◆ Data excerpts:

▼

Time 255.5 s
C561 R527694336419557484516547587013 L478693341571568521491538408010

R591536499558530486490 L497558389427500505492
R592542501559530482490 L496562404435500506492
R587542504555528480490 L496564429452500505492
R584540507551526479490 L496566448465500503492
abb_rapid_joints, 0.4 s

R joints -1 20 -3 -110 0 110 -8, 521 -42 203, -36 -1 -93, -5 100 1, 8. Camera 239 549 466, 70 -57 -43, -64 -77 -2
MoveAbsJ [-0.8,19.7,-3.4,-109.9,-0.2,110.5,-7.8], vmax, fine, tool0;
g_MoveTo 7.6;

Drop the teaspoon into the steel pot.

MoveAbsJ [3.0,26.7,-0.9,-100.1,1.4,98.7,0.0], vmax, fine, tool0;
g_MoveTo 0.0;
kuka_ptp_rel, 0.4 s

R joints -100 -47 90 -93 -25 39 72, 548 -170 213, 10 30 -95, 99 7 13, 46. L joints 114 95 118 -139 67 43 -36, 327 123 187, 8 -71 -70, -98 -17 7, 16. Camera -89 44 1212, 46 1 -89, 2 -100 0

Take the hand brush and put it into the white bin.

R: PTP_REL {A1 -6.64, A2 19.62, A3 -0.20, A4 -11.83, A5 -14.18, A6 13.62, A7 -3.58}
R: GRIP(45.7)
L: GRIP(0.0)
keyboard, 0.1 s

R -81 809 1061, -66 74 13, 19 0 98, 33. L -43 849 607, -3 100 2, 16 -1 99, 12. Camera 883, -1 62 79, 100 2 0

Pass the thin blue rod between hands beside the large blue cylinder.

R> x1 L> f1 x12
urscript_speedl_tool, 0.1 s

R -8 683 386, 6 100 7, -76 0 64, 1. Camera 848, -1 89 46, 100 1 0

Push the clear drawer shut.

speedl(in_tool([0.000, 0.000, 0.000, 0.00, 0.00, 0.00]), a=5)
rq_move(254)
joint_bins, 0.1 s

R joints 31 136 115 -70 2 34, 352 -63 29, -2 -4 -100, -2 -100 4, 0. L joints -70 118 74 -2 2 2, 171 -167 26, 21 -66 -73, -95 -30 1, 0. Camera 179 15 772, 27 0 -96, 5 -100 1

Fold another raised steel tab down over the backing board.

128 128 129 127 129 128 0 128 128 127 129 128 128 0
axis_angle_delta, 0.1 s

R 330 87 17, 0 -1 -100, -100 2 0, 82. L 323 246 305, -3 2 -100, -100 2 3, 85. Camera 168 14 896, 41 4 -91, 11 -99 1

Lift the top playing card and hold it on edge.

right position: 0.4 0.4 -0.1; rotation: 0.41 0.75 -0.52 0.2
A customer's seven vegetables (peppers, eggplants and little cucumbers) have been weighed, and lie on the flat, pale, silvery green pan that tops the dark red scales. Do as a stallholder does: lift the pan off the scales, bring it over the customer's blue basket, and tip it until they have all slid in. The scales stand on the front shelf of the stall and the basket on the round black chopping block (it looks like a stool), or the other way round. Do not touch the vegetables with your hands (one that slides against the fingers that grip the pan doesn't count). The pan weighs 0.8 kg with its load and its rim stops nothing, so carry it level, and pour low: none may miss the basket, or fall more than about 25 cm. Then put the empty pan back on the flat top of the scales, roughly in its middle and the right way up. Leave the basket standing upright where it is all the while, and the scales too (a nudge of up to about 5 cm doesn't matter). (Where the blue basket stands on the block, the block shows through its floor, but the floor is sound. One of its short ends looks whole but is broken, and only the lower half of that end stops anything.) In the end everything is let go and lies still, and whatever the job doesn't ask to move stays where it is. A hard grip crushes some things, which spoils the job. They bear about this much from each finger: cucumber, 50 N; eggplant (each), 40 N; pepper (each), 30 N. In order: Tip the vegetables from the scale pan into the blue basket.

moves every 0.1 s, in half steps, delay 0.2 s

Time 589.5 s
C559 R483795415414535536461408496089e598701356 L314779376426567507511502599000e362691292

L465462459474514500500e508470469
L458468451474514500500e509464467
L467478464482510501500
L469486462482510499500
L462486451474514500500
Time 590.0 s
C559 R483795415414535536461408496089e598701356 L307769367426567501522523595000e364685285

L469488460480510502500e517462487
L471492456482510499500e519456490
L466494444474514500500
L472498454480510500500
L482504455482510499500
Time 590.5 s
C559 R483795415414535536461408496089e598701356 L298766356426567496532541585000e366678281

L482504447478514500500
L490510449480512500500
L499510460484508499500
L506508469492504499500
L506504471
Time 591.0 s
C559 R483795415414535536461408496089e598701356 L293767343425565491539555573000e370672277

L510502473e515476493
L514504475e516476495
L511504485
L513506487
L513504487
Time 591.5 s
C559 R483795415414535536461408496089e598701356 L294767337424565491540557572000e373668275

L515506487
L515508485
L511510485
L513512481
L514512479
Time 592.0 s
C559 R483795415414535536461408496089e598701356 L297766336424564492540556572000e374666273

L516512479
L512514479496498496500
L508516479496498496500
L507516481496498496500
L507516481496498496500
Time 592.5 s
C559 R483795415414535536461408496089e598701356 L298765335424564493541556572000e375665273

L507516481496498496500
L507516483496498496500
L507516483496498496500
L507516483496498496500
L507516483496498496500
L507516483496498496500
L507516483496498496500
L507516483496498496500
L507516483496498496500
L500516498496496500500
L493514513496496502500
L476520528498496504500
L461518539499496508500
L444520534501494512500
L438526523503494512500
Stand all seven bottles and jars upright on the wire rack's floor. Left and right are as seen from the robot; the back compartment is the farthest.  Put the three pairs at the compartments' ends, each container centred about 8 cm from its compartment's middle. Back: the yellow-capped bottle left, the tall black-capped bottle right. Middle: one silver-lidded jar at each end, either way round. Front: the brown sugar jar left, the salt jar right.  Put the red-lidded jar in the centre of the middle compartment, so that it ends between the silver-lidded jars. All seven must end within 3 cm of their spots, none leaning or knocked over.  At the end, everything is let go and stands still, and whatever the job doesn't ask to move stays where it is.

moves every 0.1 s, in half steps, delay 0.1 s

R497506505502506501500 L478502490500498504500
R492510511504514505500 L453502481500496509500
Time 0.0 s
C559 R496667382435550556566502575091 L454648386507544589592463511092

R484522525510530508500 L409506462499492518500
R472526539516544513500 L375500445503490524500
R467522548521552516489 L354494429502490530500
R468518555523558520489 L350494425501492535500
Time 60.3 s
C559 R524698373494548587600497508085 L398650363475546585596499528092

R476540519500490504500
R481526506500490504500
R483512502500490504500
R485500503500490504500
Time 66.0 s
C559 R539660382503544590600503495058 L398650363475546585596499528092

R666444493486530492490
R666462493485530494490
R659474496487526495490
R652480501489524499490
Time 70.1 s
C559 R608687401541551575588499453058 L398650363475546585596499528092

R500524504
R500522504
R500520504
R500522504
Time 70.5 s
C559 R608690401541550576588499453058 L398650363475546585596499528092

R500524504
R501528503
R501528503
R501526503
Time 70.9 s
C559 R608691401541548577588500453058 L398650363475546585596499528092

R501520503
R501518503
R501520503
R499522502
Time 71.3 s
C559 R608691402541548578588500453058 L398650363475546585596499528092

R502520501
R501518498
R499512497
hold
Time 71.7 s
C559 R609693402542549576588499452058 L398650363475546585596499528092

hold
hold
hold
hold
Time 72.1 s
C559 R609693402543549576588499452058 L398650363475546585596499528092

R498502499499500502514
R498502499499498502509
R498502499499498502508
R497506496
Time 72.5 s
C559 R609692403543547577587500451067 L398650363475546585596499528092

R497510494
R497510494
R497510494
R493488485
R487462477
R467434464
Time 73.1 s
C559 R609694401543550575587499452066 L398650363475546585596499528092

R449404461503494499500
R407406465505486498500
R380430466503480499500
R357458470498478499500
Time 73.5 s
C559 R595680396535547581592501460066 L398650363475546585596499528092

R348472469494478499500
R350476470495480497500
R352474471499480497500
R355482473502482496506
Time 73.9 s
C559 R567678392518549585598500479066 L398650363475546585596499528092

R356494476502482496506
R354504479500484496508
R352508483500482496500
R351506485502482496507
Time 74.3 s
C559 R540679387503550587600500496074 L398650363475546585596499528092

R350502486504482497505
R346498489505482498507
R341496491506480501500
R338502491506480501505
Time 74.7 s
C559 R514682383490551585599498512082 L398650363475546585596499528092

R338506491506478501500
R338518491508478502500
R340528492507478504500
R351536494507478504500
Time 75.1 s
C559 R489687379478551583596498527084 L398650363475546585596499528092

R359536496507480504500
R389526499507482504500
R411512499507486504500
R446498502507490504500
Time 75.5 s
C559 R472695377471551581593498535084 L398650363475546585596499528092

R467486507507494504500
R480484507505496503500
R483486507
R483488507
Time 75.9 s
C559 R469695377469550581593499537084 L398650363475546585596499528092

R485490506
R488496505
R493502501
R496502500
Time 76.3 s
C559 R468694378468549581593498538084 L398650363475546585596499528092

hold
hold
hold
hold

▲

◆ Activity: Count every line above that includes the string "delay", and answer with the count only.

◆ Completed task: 2